We were growing to over 72 drivers after accepting a handful of new drivers in the first milestone of
Kilo, and I wanted everyone to feel confident in their solutions being
integrated in the Kilo release. We started the talks — actually a year ago — that
we would start requiring vendors to have a third-party CI, very similar to what
we see today with the OpenStack Zuul system, but much simpler. For every patch that came in from Cinder, a vendor’s third-party CI would need to bring up
a virtual machine running Devstack with that proposed patch, configured to talk
to their real storage solution, and verify that the current volume related
Tempest integration tests pass.

Again to promote good communication and going out of your way for people, I began by sending out emails on the OpenStack dev mailing list
announcing the requirement and deadline. I sent emails directly to every driver
maintainer. If I didn’t know who the maintainer was, I searched the Git history
logs for who was obviously from the company, and contacted them as well.
I would announce this deadline every week at the Cinder meeting.

The OpenStack infrastructure team has also been contributing heavily in helping projects like
Cinder, by making a third-party CI meeting twice a week. This meeting was
specifically created to help people with their CI systems. For the Cinder
project, we also had liaisons available in different time zones to help people
with their CIs. Lastly, I made phone calls to companies who had driver
maintainers but who never got back to me. This was very painful, especially with
large companies. You leave voice mail messages on random extensions to people
who never get back to you. I went out of my way, I didn’t have to, but
I really wanted everyone to be successful in this transition.

The first few results of vendors starting this was absolutely amazing. Some
discovered issues in their drivers immediately. Others discovered their driver
was broken in the upcoming release. The system was really starting to work when
some bigger changes in Cinder core were going to land, and it was obvious that
the changes were going to break integration for other vendors.

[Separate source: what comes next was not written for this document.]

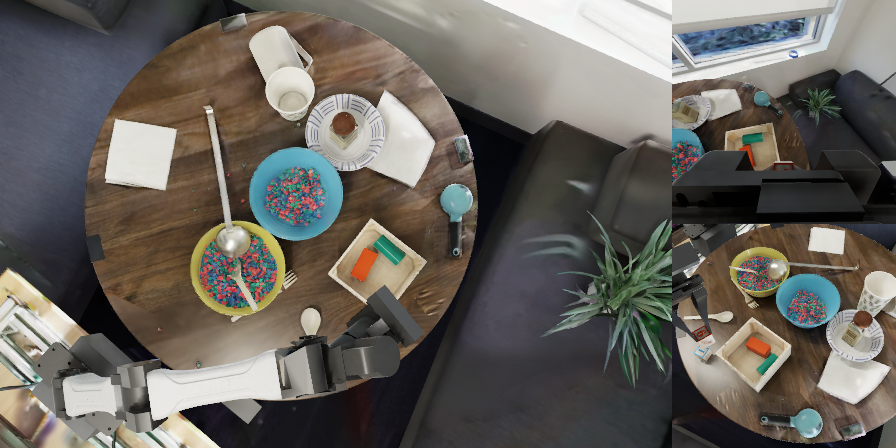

This is huge, compared to when the vendor would know something is broken after an angry
operator discovers it once the OpenStack release has already happened. Lastly,
it makes reviewing driver-related code go much quicker, because you can see
right there in the CI testing results whether the new proposed code breaks the
driver, or not.

Amazing. I can actually say with confidence that the drivers in Cinder’s Kilo
release today have been tested. Thanks to all vendors who made this a priority
to your users for a better experience in OpenStack.

You were recently re-elected PTL. What’s your feeling now on this tweet from a few weeks ago: "I don’t wish the #OpenStack project technical lead role on anyone. We have a ways to go in people understanding everyone involved is human."

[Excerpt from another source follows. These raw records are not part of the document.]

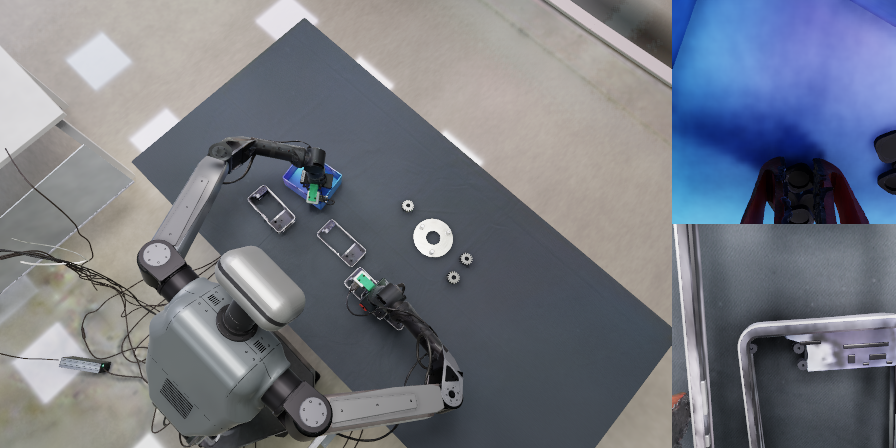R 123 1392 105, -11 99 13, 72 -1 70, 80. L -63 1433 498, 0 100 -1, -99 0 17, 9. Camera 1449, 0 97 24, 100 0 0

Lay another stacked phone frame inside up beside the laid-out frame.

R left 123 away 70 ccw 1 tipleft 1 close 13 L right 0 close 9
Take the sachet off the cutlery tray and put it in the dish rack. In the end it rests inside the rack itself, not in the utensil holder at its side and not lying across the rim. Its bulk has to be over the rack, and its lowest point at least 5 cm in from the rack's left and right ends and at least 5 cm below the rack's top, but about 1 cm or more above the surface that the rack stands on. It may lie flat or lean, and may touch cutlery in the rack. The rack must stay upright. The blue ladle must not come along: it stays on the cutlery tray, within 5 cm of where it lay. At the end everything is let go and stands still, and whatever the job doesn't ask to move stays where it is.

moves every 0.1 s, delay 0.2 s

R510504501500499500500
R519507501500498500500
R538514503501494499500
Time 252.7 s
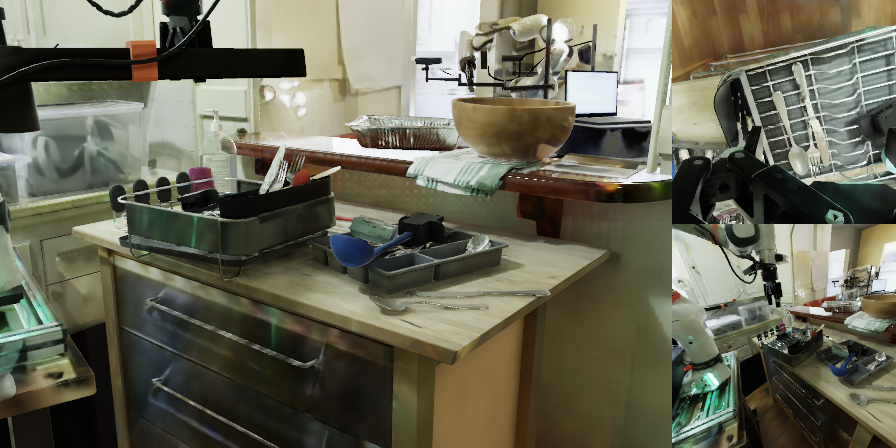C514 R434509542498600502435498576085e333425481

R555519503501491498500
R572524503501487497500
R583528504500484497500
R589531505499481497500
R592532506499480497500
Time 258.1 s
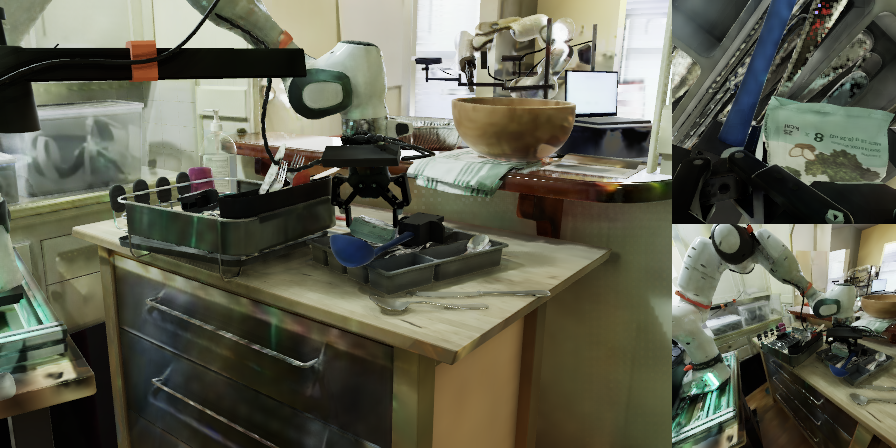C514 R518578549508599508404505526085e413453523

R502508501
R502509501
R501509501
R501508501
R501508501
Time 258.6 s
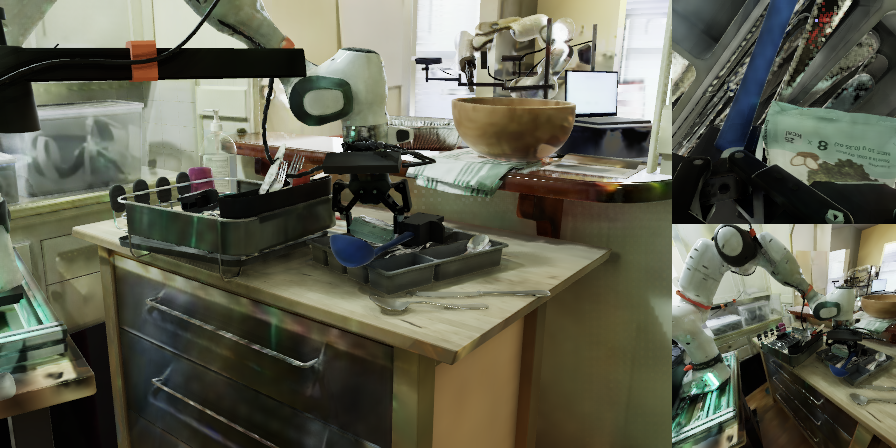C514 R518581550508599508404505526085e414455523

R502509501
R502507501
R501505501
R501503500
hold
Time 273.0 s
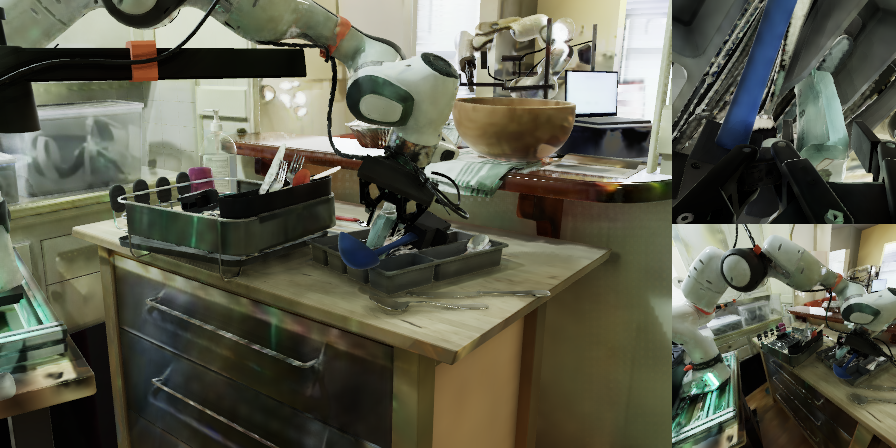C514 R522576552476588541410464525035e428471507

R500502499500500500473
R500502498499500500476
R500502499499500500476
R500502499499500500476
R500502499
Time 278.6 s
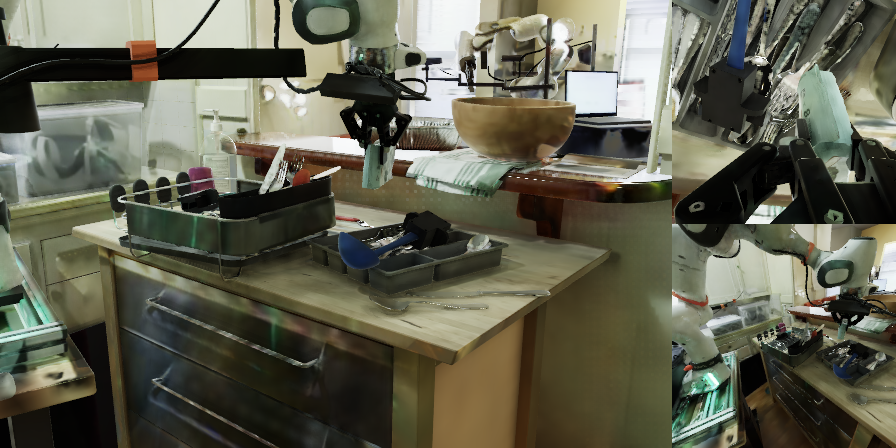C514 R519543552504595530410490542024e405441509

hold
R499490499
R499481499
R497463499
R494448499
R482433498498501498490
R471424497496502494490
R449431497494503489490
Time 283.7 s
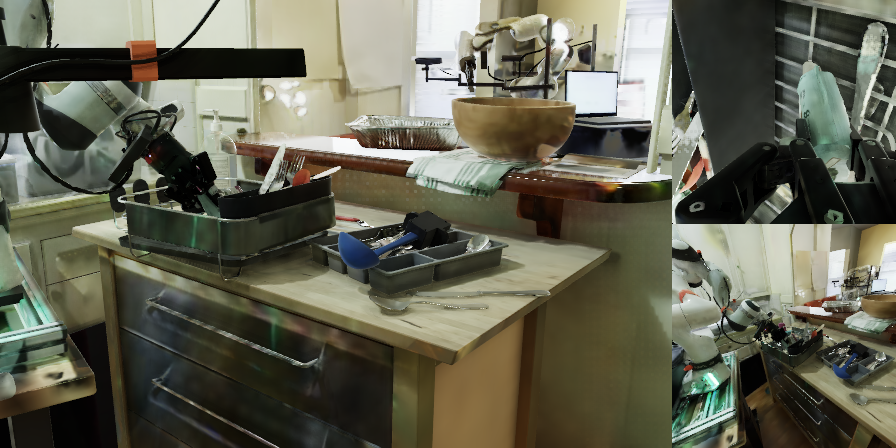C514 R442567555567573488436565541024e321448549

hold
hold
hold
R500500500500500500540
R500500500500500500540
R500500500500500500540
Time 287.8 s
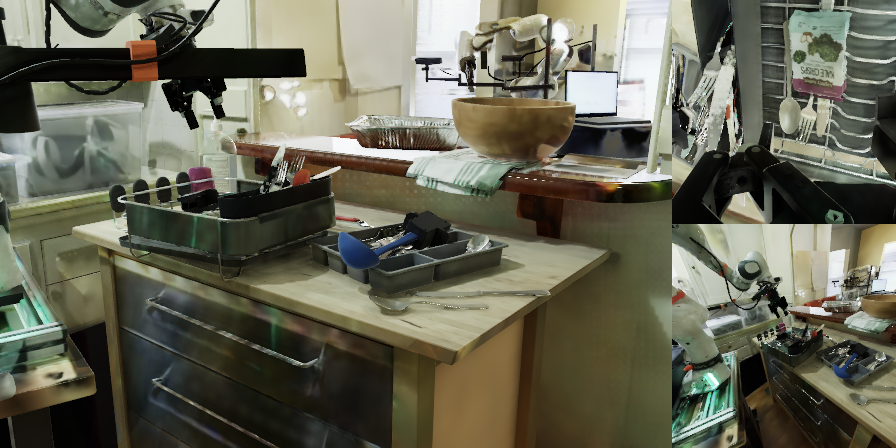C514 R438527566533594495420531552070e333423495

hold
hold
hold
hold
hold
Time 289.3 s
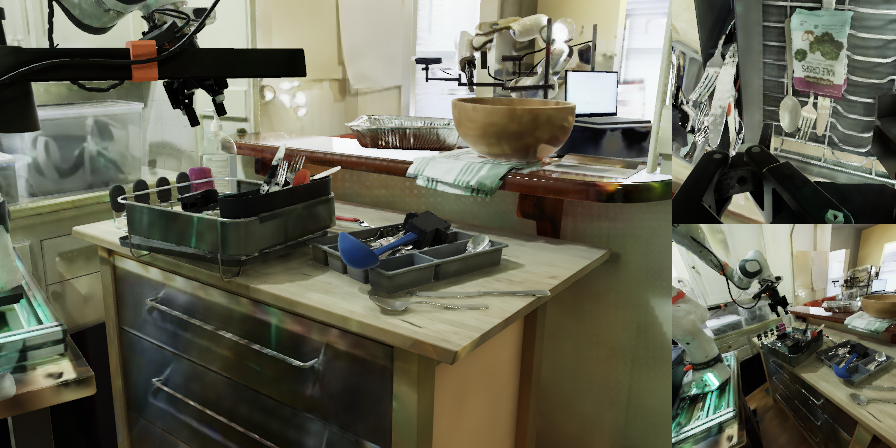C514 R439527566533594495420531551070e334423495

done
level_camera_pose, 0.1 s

It’s tough being in a leadership role. While this is probably true anywhere you
go, I feel like open-source projects in general are just filled with angry
people. It’s really unfortunate, because we benefit by having a diverse
community to feed ideas off of to come up with some neat things.

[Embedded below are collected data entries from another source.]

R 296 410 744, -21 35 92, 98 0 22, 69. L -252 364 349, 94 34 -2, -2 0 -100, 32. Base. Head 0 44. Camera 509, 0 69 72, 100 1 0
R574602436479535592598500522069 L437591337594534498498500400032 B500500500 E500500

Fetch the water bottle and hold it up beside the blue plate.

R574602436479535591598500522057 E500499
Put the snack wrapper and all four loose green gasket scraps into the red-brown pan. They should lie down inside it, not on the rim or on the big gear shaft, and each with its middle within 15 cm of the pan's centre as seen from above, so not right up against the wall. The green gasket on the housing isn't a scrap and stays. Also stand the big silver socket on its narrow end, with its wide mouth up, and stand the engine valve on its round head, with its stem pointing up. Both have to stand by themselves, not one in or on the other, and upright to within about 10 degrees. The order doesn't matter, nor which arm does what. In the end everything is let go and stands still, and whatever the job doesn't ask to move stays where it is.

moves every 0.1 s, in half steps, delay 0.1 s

Personally, I feel like some people who I interact with on daily basis are sometimes
angry and discouraging. Some of these people have a huge impact on my
happiness, and feeling like I’m doing something right.

Sometimes I make mistake, or sometimes I have to make decisions that are out of
my control. Being the front person of a team you take a lot of heat, and
sometimes it’s just piles of angry private messages on IRC. I hope people in
this community would remember we’re all human, we make mistakes. Just tell me
I can do better in the future, and don’t be angry.

I’ve mentioned it in my first self nomination for PTL in Kilo, and now Liberty,
making the Cinder project a welcoming team is another one of my priorities.

We can talk and talk about how we’re going to change the world and blah, blah, blah —
but it’s not going to happen unless people want to be part of your team and don’t
get discouraged. Cinder is different, and I’m OK with being part of an open-
source project that doesn’t have some angry jerk leader, where everyone is
actually providing a welcoming environment for contributors.